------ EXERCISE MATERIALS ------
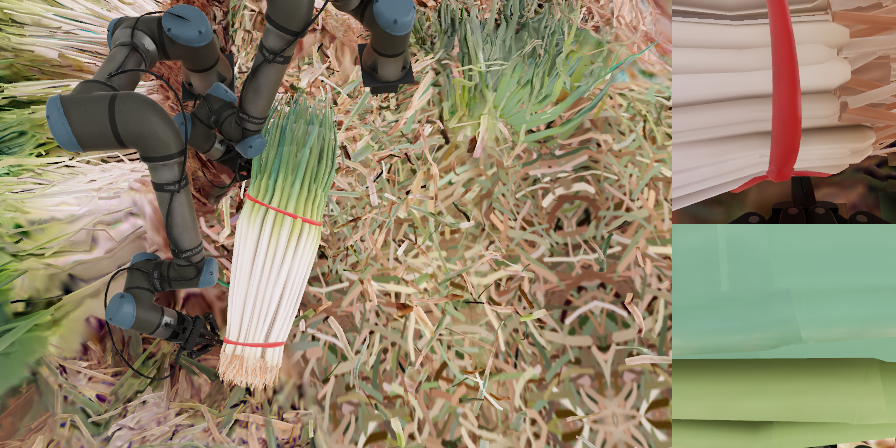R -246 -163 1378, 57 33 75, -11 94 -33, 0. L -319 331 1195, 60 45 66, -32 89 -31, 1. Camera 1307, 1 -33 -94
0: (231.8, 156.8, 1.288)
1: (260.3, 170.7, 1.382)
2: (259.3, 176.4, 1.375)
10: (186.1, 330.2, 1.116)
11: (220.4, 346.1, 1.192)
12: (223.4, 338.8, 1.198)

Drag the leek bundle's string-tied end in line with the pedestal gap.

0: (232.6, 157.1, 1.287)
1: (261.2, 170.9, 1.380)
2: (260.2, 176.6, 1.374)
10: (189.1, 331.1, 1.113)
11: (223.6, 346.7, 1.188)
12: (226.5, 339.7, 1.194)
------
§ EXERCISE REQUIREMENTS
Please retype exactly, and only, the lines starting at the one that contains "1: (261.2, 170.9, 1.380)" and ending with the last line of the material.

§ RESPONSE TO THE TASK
1: (261.2, 170.9, 1.380)
2: (260.2, 176.6, 1.374)
10: (189.1, 331.1, 1.113)
11: (223.6, 346.7, 1.188)
12: (226.5, 339.7, 1.194)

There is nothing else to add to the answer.